= K-Poincaré group =

In physics and mathematics, the κ-Poincaré group, named after Henri Poincaré, is a quantum group, obtained by deformation of the Poincaré group into a Hopf algebra.
It is generated by the elements $a^\mu$ and ${\Lambda^\mu}_\nu$ with the usual constraint:

 $\eta^{\rho \sigma} {\Lambda^\mu}_\rho {\Lambda^\nu}_\sigma = \eta^{\mu \nu} ~,$
where $\eta^{\mu \nu}$ is the Minkowskian metric:

 $\eta^{\mu \nu} = \left(\begin{array}{cccc} -1 & 0 & 0 & 0 \\ 0 & 1 & 0 & 0 \\ 0 & 0 & 1 & 0 \\ 0 & 0 & 0 & 1 \end{array} \right) ~.$

The commutation rules reads:
- $[a_j ,a_0] = i \lambda a_j ~, \; [a_j,a_k]=0$
- $[a^\mu , {\Lambda^\rho}_\sigma ] = i \lambda \left\{ \left( {\Lambda^\rho}_0 - {\delta^\rho}_0 \right) {\Lambda^\mu}_\sigma - \left( {\Lambda^\alpha}_\sigma \eta_{\alpha 0} + \eta_{\sigma 0} \right) \eta^{\rho \mu} \right\}$

In the (1 + 1)-dimensional case the commutation rules between $a^\mu$ and ${\Lambda^\mu}_\nu$ are particularly simple.

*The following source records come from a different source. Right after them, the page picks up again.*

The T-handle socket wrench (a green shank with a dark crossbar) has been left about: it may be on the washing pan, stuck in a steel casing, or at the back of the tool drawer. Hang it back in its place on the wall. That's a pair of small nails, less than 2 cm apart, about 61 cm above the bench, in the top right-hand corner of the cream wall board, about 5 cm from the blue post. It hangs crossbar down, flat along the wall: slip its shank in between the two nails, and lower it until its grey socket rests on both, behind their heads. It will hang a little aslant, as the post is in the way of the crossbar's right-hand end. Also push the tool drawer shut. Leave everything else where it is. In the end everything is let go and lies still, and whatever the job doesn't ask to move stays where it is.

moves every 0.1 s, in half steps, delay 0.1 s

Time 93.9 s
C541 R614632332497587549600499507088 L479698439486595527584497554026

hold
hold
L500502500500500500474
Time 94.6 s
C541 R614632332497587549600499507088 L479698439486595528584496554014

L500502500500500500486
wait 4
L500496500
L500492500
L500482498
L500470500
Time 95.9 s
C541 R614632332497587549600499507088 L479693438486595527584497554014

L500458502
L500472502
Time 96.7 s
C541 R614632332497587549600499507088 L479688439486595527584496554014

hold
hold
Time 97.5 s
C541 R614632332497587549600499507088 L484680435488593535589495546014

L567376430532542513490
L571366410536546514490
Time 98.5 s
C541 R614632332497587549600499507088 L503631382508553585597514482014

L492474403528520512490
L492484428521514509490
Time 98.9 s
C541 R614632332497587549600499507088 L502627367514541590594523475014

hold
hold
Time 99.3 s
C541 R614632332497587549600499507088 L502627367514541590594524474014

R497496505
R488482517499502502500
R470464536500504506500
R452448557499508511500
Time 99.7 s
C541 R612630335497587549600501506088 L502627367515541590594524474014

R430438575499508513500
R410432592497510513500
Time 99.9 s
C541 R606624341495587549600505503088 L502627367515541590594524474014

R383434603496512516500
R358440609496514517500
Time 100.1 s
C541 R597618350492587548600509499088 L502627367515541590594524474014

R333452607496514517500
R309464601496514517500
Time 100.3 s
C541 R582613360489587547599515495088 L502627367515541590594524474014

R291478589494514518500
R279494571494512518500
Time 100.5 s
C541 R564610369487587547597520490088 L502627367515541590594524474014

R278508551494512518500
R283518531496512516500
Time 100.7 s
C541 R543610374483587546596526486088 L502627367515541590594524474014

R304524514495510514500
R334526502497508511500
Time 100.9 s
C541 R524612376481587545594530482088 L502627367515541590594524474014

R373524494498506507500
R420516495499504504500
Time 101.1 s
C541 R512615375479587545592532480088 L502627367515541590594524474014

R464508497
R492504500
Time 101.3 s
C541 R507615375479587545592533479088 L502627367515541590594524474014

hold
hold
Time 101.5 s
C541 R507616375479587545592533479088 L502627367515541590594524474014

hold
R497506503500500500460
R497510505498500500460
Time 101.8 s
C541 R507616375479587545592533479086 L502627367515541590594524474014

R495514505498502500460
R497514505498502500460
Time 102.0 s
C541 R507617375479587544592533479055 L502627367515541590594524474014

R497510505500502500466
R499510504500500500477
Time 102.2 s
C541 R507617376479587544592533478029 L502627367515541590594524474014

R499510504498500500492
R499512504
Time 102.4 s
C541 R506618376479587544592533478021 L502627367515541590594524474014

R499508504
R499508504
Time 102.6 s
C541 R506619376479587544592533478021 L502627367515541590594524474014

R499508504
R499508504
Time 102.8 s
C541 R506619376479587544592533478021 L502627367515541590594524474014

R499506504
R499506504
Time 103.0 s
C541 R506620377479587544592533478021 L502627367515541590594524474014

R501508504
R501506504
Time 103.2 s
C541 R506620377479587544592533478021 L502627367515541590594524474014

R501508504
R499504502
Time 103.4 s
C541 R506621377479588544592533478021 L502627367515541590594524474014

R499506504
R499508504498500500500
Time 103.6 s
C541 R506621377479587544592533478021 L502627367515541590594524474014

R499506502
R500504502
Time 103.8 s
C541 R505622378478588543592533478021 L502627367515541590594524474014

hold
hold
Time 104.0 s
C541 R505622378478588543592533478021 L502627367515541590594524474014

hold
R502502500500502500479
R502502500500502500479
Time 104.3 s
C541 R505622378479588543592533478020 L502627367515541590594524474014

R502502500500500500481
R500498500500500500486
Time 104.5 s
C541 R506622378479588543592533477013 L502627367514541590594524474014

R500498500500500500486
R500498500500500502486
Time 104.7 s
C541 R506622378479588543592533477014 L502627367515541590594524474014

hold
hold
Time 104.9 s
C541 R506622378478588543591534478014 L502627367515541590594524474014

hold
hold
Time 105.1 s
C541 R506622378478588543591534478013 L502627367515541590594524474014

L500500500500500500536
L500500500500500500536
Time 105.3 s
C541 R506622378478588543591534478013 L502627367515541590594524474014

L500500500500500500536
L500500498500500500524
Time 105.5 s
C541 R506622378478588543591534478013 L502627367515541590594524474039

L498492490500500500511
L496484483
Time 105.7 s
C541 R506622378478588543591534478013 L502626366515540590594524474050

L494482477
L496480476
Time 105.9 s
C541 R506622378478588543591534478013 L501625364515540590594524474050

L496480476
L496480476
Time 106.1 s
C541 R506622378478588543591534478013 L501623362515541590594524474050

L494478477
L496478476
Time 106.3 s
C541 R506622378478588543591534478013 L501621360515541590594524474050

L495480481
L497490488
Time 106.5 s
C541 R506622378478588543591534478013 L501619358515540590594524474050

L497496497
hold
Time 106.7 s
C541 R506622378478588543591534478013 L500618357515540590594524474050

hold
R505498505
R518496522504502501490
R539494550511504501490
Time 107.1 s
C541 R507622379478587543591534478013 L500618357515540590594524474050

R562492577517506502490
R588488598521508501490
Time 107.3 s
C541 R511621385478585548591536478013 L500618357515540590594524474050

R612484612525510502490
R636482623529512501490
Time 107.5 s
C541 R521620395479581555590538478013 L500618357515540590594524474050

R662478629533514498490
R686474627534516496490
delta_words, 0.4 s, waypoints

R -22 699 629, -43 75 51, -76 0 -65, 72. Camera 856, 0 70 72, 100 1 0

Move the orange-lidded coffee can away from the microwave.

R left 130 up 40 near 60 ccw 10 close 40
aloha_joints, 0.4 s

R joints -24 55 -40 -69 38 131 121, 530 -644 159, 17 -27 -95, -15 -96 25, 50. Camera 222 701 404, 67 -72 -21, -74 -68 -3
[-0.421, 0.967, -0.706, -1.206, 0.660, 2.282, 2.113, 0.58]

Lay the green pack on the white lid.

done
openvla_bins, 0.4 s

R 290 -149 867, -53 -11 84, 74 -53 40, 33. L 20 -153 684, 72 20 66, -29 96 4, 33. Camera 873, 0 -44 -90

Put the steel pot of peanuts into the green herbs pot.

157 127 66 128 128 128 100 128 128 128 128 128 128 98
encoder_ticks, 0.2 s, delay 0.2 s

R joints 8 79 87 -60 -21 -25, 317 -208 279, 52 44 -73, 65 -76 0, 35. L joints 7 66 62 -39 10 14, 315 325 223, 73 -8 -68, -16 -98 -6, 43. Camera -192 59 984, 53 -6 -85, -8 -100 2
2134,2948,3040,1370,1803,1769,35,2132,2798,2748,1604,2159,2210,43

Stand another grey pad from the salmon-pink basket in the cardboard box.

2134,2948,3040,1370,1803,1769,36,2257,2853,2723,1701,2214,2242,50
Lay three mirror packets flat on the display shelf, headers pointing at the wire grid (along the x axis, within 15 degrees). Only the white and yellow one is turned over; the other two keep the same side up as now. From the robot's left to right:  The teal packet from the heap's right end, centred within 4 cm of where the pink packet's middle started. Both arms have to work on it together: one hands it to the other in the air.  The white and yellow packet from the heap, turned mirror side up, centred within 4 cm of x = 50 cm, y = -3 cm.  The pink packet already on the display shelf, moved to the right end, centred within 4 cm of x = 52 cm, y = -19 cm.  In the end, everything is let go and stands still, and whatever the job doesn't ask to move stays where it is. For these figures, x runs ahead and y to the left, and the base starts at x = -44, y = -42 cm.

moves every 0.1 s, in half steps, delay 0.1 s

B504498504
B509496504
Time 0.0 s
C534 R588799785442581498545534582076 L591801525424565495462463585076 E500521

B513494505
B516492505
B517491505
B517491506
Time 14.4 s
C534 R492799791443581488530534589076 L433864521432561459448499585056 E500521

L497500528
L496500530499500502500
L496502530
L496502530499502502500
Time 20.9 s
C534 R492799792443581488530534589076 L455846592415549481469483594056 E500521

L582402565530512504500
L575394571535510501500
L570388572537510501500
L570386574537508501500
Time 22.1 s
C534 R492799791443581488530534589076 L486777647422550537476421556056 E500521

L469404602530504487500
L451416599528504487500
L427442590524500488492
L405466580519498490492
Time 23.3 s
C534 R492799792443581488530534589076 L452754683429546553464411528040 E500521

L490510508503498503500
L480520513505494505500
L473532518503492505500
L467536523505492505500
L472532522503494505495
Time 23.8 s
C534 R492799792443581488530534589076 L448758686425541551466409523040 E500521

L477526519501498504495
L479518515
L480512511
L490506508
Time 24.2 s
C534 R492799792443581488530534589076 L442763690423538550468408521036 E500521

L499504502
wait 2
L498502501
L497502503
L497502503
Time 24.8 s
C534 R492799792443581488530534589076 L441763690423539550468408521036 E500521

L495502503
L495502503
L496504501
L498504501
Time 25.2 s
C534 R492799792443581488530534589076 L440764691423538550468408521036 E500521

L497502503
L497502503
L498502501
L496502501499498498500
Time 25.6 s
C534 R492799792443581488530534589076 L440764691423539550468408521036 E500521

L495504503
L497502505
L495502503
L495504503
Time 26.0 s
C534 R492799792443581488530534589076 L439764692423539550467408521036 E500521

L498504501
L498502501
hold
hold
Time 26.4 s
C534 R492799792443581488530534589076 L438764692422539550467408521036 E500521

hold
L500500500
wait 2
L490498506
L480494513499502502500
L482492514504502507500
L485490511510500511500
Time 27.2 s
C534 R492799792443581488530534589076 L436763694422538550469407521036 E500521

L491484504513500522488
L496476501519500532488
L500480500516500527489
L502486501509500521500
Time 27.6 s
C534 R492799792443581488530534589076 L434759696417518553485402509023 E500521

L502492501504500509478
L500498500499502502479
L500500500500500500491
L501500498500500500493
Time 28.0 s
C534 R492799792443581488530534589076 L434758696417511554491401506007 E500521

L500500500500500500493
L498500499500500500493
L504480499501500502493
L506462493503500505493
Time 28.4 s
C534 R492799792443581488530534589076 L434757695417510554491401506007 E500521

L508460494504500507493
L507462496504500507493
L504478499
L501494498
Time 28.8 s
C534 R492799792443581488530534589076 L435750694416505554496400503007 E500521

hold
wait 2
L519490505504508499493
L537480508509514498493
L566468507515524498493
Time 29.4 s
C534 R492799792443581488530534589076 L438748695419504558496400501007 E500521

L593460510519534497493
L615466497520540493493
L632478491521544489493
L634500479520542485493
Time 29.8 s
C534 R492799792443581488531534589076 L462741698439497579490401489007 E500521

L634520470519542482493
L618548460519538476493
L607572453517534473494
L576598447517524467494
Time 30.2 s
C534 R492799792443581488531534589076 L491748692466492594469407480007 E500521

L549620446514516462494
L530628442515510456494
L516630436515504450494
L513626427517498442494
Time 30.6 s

The Lorentz generator in this case is:

 ${\Lambda^\mu}_\nu = \left( \begin{array}{cc} \cosh \tau & \sinh \tau \\ \sinh \tau & \cosh \tau \end{array} \right)$

and the commutation rules reads:

- $[ a_0 , \left( \begin{array}{c} \cosh \tau \\ \sinh \tau \end{array} \right) ] = i \lambda ~ \sinh \tau \left( \begin{array}{c} \sinh \tau \\ \cosh \tau \end{array} \right)$
- $[ a_1 , \left( \begin{array}{c} \cosh \tau \\ \sinh \tau \end{array} \right) ] = i \lambda \left( 1- \cosh \tau \right) \left( \begin{array}{c} \sinh \tau \\ \cosh \tau \end{array} \right)$

The coproducts are classical, and encode the group composition law:
- $\Delta a^\mu = {\Lambda^\mu}_\nu \otimes a^\nu + a^\mu \otimes 1$
- $\Delta {\Lambda^\mu}_\nu = {\Lambda^\mu}_\rho \otimes {\Lambda^\rho}_\nu$

Also the antipodes and the counits are classical, and represent the group inversion law and the map to the identity:
- $S(a^\mu) = - {(\Lambda^{-1})^\mu}_\nu a^\nu$
- $S({\Lambda^\mu}_\nu) = {(\Lambda^{-1})^\mu}_\nu = {\Lambda_\nu}^\mu$
- $\varepsilon (a^\mu) = 0$
- $\varepsilon ({\Lambda^\mu}_\nu) ={\delta^\mu}_\nu$

The κ-Poincaré group is the dual Hopf algebra to the K-Poincaré algebra, and can be interpreted as its “finite” version.